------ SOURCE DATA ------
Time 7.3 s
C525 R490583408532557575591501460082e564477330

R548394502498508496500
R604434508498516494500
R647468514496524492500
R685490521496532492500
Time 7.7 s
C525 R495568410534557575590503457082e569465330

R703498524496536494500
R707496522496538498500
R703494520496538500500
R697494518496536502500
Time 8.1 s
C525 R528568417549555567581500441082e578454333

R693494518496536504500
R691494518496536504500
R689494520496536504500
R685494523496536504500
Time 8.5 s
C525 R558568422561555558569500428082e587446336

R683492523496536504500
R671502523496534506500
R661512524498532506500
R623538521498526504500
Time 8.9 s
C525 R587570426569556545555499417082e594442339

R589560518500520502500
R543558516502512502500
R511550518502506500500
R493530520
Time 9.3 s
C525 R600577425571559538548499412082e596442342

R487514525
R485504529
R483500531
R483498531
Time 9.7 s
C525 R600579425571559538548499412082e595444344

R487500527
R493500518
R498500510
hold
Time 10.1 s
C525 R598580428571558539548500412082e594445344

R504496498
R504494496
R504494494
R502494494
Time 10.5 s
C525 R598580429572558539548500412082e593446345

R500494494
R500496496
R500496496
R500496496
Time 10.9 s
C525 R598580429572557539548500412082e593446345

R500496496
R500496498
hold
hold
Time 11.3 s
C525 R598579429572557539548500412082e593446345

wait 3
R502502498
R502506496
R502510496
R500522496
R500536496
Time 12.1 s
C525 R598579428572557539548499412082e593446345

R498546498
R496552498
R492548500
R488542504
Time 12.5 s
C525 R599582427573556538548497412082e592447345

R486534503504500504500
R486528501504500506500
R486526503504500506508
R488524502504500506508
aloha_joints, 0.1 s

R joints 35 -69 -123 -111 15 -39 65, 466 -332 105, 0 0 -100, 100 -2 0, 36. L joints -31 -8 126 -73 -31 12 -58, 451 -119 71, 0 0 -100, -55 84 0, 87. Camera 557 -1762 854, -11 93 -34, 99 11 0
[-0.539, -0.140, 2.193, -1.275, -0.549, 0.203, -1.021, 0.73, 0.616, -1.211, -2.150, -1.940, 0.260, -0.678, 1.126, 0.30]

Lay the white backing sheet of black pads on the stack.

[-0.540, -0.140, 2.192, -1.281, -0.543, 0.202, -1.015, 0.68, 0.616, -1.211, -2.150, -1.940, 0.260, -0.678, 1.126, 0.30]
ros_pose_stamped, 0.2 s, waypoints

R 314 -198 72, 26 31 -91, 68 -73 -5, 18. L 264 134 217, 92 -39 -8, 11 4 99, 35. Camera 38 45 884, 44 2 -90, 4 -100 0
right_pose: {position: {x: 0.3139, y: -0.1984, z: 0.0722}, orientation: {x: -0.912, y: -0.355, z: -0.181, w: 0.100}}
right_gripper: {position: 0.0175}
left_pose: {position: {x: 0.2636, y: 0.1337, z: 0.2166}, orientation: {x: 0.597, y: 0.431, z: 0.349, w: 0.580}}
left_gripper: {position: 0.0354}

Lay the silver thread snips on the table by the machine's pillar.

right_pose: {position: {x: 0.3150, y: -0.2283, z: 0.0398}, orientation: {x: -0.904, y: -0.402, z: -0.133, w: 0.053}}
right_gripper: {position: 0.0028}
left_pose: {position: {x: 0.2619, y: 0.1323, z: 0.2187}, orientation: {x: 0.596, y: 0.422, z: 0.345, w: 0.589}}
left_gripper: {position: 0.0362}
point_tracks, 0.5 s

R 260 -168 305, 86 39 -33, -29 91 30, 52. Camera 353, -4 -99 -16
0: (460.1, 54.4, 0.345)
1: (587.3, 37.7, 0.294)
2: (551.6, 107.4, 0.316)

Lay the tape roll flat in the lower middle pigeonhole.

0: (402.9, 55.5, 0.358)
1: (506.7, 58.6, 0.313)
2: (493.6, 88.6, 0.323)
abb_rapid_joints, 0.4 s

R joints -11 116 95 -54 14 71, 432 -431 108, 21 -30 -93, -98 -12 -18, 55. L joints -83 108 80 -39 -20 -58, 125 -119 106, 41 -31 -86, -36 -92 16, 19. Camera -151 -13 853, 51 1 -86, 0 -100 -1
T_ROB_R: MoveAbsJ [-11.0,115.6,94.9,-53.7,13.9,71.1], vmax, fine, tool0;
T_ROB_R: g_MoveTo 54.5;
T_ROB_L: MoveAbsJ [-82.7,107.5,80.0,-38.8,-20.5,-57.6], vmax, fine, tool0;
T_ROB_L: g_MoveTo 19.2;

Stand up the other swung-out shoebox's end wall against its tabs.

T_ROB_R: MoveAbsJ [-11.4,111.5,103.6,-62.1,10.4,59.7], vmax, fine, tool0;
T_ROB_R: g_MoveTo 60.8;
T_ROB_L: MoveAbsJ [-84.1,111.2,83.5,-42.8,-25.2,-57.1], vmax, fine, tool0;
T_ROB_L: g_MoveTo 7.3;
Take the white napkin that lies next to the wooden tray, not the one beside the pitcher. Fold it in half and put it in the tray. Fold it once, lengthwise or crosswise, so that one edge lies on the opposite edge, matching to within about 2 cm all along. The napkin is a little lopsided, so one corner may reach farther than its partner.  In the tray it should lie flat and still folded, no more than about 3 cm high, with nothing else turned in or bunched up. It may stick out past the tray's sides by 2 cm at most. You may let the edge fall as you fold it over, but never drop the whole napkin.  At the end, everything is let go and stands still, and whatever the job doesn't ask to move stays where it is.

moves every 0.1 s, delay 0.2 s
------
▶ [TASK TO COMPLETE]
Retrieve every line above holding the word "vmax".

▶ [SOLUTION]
T_ROB_R: MoveAbsJ [-11.0,115.6,94.9,-53.7,13.9,71.1], vmax, fine, tool0;
T_ROB_L: MoveAbsJ [-82.7,107.5,80.0,-38.8,-20.5,-57.6], vmax, fine, tool0;
T_ROB_R: MoveAbsJ [-11.4,111.5,103.6,-62.1,10.4,59.7], vmax, fine, tool0;
T_ROB_L: MoveAbsJ [-84.1,111.2,83.5,-42.8,-25.2,-57.1], vmax, fine, tool0;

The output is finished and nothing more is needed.